The theory of the altered configuration of antibody and antigen upon interaction and the consequent antigenicity of the antibody is reviewed. The use of enzymes as antigens has given suggestive evidence of this change in configuration. More direct evidence indicated that the change in antibody configuration results principally from exposure of thiol groups on the antibody, increased levorotation and an increase in the apparent volume of the antibody similar to that obtained in protein denaturation. The antigenicity of the antibody has been shown for isologous antibody and autologous antibody both with simple protein antigens and with complex cellular antigens. Although the above mentioned theory is supported by the evidence, certain questions are not answered by it.

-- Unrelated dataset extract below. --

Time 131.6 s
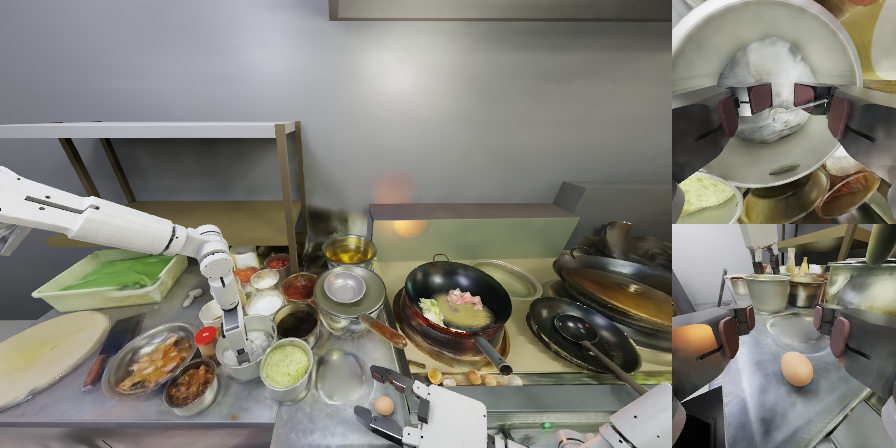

One question concerns the observation that an antigen carrying a particular hapten is capable of stimulating the formation of antibodies that are indifferent to it, but react with the haptenic site on a heterologous protein carrier. It has also been shown that enzymatic activity can be destroyed by an antibody. An antibody to some determinant on a viable cell often destroys the cell, but sometimes it has the opposite effect. There is also a question concerning the association of a blood group determinant in a specific way with an isohemagglutinin directed against another determinant in a specific manner. To answer these questions, the author proposes that the relationship between the corresponding sites on the antibody and antigen, contrary to current concept, are less than complementary, i.e. subcomplementary. The reactive groups on the antibody site do not have the proper orientation and geometry to allow for a perfect fit on the corresponding site on the antigen.